The AlphaFold3 cluster template is currently available only in the Shanghai and Beijing regions.

To enable communication between clusters, you need to create a virtual private cloud (VPC) and a vSwitch.
To enable unified storage for the cluster, you need to create a file system.

Create a cluster

Go to the Cluster List page.
1. Log on to the E-HPC console.
2. In the left part of the top navigation bar, select a region.
3. In the left-side navigation pane, click Cluster.
On the Cluster List page, click Cluster Template. In the dialog box that appears, select AlphaFold3.
Default software and hardware configurations
- OS: Ubuntu 22.04
- ECS instance: 4 vCPUs, 8 GB memory, 40 GB storage
- GPU type: T4 (default), A10
- Python version: Python 3.10.12
- Afusion version: 1.2.2
- AlphaFold3 version: 3.0.0
Confirm the cluster configuration and click Create Cluster.
Note
If an "out of stock" message appears for the selected instance type when you create the cluster, temporarily disable Queue Auto Scaling. This lets you bypass temporary resource shortages and ensures a successful cluster deployment.
To enhance system security and isolate data between different users, see User management and add a new user with sudo permissions to avoid using the root account for operations.
(Optional) You can configure the cluster's node auto scaling to dynamically allocate compute nodes.

Run an AF3 job

Data preparation

You can request the model parameters for this example from the official website.

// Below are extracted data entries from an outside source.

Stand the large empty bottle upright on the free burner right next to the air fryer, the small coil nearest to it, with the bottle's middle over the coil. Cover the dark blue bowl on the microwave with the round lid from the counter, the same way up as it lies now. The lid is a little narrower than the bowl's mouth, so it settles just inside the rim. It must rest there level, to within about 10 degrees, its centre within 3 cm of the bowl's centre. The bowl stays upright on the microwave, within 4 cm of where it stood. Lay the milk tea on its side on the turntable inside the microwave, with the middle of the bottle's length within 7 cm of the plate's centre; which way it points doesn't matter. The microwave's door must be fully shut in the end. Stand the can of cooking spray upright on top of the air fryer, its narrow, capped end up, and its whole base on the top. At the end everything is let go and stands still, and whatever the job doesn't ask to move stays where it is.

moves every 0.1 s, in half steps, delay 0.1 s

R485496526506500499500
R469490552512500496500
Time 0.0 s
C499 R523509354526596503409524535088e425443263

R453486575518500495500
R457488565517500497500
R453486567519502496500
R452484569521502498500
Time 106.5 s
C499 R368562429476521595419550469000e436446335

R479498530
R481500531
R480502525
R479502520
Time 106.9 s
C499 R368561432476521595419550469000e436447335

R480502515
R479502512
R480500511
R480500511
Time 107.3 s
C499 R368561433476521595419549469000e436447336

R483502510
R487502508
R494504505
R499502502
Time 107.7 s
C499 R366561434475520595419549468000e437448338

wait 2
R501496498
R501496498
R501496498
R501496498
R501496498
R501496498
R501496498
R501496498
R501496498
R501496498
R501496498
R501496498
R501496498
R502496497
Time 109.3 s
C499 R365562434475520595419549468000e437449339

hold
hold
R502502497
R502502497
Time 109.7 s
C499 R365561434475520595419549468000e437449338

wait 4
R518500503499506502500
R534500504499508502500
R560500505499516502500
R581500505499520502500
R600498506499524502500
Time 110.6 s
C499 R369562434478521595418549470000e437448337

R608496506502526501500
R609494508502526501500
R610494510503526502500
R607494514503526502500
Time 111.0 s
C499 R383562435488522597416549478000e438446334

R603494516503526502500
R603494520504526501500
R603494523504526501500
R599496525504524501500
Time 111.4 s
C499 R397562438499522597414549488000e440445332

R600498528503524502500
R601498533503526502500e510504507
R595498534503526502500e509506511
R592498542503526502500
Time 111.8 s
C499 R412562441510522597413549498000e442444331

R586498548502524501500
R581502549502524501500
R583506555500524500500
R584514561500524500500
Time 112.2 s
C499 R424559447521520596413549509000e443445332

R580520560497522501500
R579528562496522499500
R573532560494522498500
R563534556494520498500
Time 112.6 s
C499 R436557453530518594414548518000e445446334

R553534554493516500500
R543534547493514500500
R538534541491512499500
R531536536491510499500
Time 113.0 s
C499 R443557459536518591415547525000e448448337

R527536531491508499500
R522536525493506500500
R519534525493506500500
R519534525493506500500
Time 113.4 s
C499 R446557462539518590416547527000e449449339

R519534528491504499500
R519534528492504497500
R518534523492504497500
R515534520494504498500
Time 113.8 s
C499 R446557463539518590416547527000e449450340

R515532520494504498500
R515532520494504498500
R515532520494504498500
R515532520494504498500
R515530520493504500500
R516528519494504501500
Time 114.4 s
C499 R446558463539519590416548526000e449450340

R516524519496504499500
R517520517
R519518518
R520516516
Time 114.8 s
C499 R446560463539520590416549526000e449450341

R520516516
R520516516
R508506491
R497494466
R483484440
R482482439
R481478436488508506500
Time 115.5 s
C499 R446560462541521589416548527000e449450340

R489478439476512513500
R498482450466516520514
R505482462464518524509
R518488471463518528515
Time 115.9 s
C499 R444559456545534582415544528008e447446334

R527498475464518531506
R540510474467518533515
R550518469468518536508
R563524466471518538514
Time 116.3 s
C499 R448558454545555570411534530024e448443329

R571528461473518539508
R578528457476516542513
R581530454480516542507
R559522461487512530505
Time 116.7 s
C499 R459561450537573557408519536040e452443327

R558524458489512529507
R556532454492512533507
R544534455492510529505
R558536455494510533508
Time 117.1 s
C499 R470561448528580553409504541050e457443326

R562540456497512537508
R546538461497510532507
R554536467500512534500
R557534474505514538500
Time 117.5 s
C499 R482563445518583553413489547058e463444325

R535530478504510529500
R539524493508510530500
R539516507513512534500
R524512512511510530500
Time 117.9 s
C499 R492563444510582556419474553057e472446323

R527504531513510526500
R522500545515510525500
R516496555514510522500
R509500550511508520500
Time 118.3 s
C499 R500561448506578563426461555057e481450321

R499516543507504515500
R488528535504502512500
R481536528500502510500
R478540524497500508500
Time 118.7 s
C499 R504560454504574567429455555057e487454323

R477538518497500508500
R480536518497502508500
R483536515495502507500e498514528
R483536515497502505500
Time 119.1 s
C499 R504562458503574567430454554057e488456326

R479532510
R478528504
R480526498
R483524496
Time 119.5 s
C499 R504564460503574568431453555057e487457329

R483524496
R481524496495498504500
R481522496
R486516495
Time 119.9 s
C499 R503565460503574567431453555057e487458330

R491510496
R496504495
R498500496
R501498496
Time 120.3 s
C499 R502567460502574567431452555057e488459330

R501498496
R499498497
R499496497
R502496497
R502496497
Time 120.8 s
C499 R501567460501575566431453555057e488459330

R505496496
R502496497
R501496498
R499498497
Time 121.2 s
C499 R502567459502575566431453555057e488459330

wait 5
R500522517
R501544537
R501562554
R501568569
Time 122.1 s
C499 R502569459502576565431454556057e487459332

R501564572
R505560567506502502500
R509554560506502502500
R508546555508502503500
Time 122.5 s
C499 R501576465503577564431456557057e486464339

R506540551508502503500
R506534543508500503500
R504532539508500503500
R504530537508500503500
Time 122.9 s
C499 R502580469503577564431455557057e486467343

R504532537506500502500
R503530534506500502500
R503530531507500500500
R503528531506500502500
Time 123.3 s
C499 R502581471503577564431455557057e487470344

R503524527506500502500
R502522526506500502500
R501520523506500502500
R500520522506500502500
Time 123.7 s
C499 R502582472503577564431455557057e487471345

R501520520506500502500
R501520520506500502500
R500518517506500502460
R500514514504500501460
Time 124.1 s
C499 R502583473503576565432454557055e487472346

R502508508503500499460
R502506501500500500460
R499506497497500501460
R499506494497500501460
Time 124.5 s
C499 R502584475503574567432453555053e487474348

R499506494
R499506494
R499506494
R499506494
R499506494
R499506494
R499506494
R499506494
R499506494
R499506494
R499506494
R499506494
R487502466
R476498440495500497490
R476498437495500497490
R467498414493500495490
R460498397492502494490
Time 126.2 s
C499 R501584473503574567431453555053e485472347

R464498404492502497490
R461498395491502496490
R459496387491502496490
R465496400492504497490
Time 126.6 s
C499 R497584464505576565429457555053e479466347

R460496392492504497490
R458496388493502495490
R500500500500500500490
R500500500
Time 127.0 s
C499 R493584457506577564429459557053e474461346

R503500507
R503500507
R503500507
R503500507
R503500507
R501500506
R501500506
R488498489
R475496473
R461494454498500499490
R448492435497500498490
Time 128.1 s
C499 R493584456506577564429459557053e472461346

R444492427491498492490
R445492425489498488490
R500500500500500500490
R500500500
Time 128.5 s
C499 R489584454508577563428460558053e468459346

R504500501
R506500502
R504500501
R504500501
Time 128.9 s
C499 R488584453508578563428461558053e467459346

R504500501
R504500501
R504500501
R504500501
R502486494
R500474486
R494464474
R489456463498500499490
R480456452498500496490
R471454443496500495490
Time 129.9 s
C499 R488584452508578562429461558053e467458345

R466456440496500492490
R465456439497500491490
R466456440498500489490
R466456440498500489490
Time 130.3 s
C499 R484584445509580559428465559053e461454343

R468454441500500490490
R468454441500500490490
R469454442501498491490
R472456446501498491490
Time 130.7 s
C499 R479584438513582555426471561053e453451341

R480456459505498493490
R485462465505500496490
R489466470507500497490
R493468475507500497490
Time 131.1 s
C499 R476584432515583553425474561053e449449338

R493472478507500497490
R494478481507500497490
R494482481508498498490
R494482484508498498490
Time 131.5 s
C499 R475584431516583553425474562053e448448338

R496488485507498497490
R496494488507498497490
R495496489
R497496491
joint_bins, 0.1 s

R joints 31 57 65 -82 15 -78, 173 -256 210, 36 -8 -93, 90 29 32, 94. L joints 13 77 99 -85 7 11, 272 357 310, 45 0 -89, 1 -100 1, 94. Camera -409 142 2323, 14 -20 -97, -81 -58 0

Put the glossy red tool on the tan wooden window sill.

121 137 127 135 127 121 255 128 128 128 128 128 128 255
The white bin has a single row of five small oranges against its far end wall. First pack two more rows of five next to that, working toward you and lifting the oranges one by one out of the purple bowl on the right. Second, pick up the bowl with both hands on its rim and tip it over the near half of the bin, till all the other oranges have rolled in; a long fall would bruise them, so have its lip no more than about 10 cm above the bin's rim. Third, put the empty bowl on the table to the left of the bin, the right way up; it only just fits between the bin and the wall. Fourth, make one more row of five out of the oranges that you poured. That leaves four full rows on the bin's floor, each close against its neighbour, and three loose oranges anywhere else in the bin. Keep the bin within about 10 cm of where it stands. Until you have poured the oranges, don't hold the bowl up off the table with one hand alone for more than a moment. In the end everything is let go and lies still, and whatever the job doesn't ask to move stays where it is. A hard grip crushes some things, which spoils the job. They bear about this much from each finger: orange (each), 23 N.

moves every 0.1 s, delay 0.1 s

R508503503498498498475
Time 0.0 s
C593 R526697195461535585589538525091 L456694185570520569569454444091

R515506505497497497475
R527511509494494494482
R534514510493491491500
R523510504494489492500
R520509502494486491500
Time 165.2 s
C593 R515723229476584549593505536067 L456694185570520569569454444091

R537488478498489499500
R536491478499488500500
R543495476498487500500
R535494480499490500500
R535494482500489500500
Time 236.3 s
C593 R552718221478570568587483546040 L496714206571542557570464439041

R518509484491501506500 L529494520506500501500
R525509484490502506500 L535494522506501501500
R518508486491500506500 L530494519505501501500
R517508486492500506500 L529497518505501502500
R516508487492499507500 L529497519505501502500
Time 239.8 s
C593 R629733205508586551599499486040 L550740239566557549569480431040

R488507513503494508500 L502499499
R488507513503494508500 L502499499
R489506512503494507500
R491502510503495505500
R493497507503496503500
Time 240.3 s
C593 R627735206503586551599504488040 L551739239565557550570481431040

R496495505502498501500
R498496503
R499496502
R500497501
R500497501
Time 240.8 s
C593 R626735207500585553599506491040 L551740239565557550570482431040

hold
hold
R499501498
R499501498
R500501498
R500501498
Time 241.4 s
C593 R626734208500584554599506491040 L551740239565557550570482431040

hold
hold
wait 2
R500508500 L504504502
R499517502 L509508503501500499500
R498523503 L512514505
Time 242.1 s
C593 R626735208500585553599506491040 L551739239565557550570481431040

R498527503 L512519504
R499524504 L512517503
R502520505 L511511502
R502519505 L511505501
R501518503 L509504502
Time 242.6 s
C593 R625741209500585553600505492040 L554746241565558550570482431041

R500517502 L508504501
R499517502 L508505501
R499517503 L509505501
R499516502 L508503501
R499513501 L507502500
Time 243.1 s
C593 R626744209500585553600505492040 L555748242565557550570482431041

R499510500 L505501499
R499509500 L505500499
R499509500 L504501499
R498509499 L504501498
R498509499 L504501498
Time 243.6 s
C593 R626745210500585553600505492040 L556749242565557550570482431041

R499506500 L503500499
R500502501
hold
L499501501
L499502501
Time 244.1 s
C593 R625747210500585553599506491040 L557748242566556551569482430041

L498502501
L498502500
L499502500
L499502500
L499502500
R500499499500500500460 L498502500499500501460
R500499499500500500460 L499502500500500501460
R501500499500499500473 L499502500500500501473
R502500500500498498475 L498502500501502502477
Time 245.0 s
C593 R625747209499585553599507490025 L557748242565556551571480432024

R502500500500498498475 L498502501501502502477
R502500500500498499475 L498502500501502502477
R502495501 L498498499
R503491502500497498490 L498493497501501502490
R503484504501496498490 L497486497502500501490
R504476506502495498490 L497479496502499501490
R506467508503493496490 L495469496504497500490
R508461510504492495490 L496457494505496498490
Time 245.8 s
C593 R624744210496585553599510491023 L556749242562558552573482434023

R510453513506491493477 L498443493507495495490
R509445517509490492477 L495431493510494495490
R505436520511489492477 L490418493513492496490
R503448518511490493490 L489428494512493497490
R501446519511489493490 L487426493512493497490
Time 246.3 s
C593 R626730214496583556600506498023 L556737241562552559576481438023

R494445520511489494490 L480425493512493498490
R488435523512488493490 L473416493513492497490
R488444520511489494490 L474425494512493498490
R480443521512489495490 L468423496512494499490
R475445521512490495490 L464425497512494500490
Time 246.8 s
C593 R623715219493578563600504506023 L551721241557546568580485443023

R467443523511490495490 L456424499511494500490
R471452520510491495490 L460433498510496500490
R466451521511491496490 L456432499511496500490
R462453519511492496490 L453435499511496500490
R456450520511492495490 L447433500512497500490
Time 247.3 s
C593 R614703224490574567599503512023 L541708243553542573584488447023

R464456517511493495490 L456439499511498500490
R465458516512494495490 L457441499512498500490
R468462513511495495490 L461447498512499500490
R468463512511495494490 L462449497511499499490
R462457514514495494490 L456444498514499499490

Submit an AlphaFold3 job using Afusion

Log on to the Afusion page.
1. Go to the Cluster List page.
  1. Log on to the E-HPC console.
  2. In the left part of the top navigation bar, select a region.
  3. In the left-side navigation pane, click Cluster.
2. On the Cluster page, find the destination cluster and click Remote Connection in the upper-right corner. The public IP address of the cluster's logon node is displayed in the Remote Connection dialog box.
3. Log on to the Afusion page at http://<public_IP_of_cluster_logon_node>:8501.
  Note
  If the page is inaccessible, the cause is usually that port 8501 is not allowed by the security group. Go to the cluster details page, switch to the Cluster Configuration tab, and click the security group ID to add a rule that allows inbound traffic on this port.
Configure the Job Settings.
Key parameters:
- Model Seeds (comma-separated): Enter one or more comma-separated numbers. These numbers are used as random seeds for the model to ensure the reproducibility of predictions. Different seeds may produce different prediction results.
- Scheduler Queue: Specify the scheduling queue to which the job is submitted, such as `t4`.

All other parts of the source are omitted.